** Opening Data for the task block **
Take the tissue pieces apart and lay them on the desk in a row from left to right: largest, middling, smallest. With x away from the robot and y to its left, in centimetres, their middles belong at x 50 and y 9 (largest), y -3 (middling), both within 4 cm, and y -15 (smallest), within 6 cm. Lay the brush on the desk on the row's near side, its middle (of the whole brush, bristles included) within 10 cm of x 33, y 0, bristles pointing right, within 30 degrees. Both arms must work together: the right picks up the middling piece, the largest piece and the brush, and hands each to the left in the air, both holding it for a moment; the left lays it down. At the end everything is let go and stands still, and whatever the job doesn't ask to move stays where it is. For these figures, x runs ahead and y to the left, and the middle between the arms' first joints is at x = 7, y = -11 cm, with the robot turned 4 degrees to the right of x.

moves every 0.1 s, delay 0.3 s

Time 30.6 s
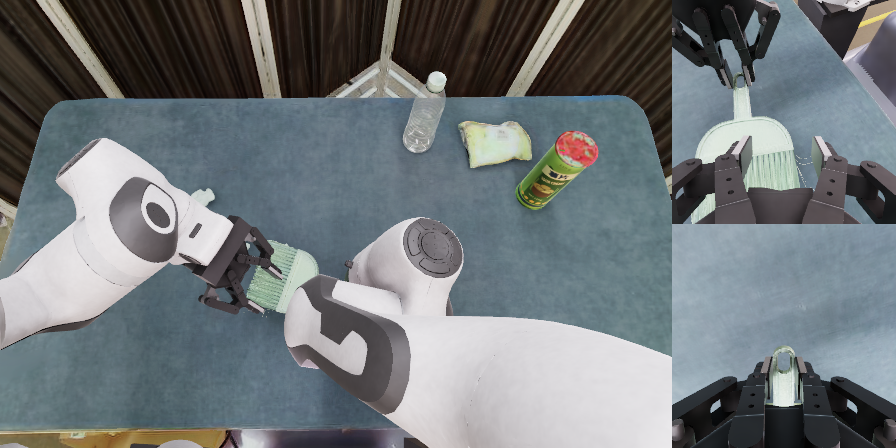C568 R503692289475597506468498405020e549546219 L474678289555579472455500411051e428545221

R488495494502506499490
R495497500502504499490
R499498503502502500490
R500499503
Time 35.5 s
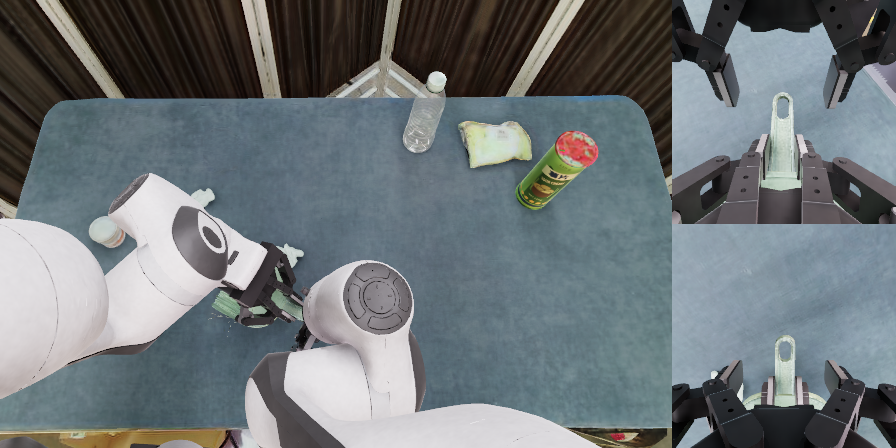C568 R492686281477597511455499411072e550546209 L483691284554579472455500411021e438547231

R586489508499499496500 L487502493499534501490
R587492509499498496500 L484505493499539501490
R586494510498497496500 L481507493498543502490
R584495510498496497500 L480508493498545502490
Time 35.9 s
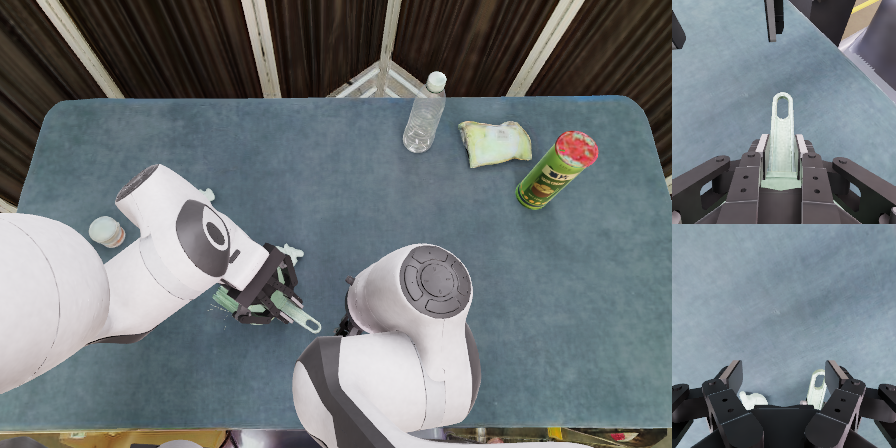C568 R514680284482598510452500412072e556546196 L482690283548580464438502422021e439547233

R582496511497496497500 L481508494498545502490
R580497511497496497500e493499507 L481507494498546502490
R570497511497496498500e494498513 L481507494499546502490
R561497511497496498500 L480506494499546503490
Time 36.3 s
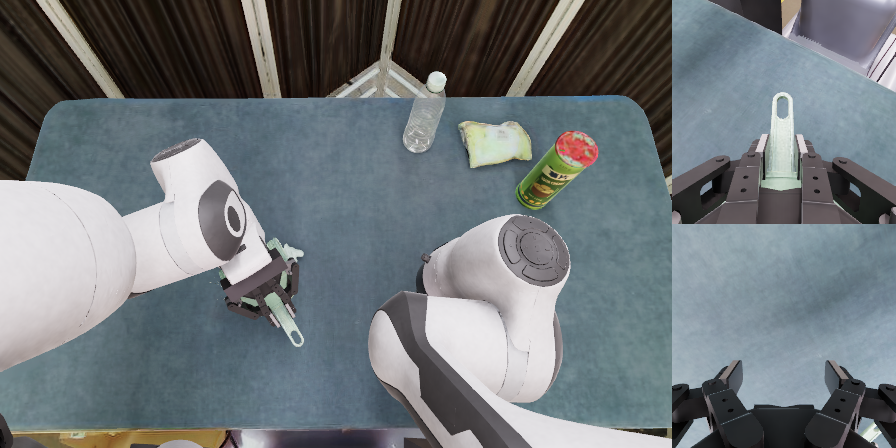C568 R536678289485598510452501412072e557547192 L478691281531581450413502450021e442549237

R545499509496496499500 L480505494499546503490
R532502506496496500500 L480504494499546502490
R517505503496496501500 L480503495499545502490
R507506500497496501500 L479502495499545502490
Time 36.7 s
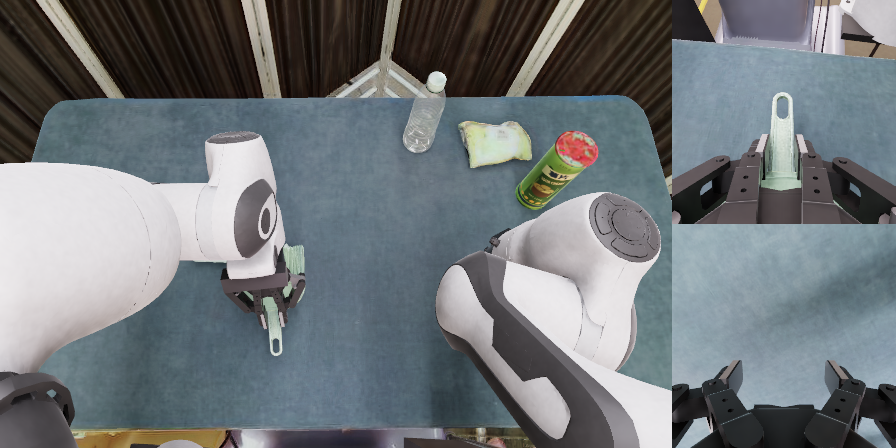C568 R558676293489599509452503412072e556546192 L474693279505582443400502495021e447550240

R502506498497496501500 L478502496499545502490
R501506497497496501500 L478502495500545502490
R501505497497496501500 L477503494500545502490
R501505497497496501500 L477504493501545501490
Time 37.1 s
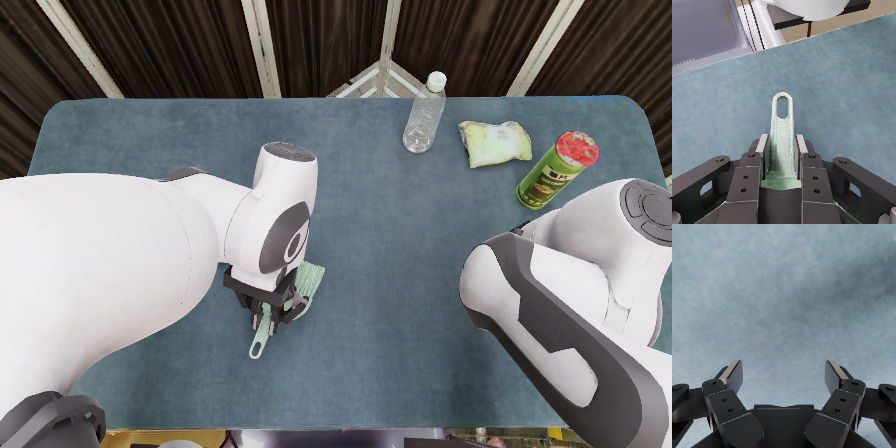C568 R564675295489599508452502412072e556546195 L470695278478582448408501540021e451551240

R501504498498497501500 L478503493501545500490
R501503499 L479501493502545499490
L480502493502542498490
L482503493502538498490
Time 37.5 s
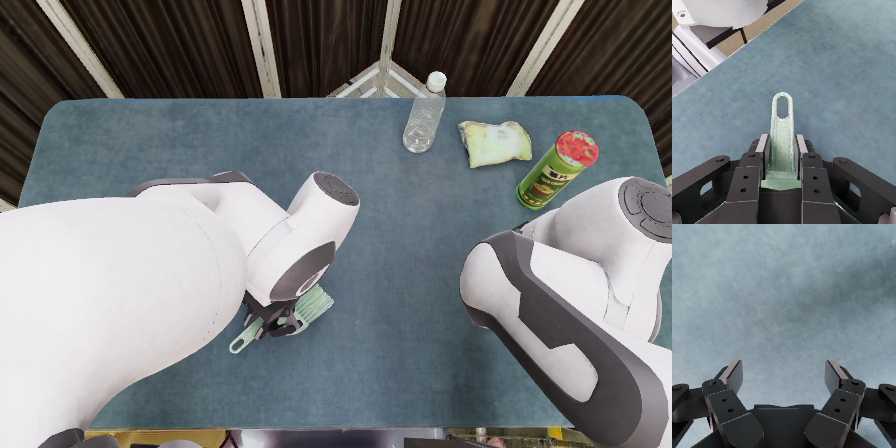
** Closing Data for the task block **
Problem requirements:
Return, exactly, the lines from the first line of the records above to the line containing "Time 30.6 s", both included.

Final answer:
Take the tissue pieces apart and lay them on the desk in a row from left to right: largest, middling, smallest. With x away from the robot and y to its left, in centimetres, their middles belong at x 50 and y 9 (largest), y -3 (middling), both within 4 cm, and y -15 (smallest), within 6 cm. Lay the brush on the desk on the row's near side, its middle (of the whole brush, bristles included) within 10 cm of x 33, y 0, bristles pointing right, within 30 degrees. Both arms must work together: the right picks up the middling piece, the largest piece and the brush, and hands each to the left in the air, both holding it for a moment; the left lays it down. At the end everything is let go and stands still, and whatever the job doesn't ask to move stays where it is. For these figures, x runs ahead and y to the left, and the middle between the arms' first joints is at x = 7, y = -11 cm, with the robot turned 4 degrees to the right of x.

moves every 0.1 s, delay 0.3 s

Time 30.6 s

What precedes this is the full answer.